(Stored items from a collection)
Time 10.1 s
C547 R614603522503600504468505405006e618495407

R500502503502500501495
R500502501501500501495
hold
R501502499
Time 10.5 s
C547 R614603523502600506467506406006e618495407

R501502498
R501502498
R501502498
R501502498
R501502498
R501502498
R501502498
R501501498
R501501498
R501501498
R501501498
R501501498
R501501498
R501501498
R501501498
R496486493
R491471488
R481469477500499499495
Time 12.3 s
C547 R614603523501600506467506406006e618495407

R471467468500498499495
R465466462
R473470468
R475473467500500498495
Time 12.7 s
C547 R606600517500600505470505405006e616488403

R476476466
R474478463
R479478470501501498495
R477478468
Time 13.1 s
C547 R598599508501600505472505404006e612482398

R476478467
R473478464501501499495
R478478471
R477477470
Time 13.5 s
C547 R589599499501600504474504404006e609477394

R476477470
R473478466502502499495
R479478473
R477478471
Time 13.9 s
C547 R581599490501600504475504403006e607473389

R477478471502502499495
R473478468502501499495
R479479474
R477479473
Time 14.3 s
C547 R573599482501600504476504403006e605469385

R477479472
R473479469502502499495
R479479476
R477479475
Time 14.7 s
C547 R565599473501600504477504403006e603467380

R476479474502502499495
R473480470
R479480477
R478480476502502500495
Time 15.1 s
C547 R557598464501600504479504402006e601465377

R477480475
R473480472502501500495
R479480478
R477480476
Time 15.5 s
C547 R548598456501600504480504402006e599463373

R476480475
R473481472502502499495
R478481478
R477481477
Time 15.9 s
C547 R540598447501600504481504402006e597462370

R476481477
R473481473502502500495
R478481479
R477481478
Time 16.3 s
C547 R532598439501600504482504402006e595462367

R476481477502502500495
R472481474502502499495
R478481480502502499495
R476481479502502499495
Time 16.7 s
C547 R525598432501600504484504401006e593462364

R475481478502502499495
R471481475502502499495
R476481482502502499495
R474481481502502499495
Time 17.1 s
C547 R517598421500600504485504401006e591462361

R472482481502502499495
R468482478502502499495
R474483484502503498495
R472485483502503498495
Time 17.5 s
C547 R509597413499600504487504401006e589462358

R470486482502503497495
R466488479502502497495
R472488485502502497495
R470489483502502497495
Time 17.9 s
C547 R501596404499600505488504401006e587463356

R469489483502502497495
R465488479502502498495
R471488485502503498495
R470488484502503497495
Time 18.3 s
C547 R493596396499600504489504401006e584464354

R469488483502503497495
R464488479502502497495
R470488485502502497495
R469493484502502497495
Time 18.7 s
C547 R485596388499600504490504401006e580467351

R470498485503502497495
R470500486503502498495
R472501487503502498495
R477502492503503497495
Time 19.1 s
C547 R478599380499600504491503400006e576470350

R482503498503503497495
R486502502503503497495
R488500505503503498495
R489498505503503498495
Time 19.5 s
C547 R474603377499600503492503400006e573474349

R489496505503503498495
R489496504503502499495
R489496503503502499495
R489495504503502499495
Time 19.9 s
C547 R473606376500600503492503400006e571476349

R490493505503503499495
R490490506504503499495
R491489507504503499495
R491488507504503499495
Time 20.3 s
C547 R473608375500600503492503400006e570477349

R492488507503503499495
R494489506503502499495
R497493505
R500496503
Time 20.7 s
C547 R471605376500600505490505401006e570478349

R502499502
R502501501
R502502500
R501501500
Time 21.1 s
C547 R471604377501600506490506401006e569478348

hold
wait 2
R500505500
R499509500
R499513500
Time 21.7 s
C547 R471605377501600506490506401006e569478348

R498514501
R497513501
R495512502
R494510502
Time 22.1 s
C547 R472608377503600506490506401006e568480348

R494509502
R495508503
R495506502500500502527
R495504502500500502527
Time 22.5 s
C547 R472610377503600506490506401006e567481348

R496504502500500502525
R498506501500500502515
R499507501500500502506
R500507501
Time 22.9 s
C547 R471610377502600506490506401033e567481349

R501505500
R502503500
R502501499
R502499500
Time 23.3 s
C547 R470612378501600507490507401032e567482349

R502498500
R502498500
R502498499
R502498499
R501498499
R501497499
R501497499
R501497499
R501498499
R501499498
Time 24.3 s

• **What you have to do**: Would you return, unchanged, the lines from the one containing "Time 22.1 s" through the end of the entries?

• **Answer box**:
Time 22.1 s
C547 R472608377503600506490506401006e568480348

R494509502
R495508503
R495506502500500502527
R495504502500500502527
Time 22.5 s
C547 R472610377503600506490506401006e567481348

R496504502500500502525
R498506501500500502515
R499507501500500502506
R500507501
Time 22.9 s
C547 R471610377502600506490506401033e567481349

R501505500
R502503500
R502501499
R502499500
Time 23.3 s
C547 R470612378501600507490507401032e567482349

R502498500
R502498500
R502498499
R502498499
R501498499
R501497499
R501497499
R501497499
R501498499
R501499498
Time 24.3 s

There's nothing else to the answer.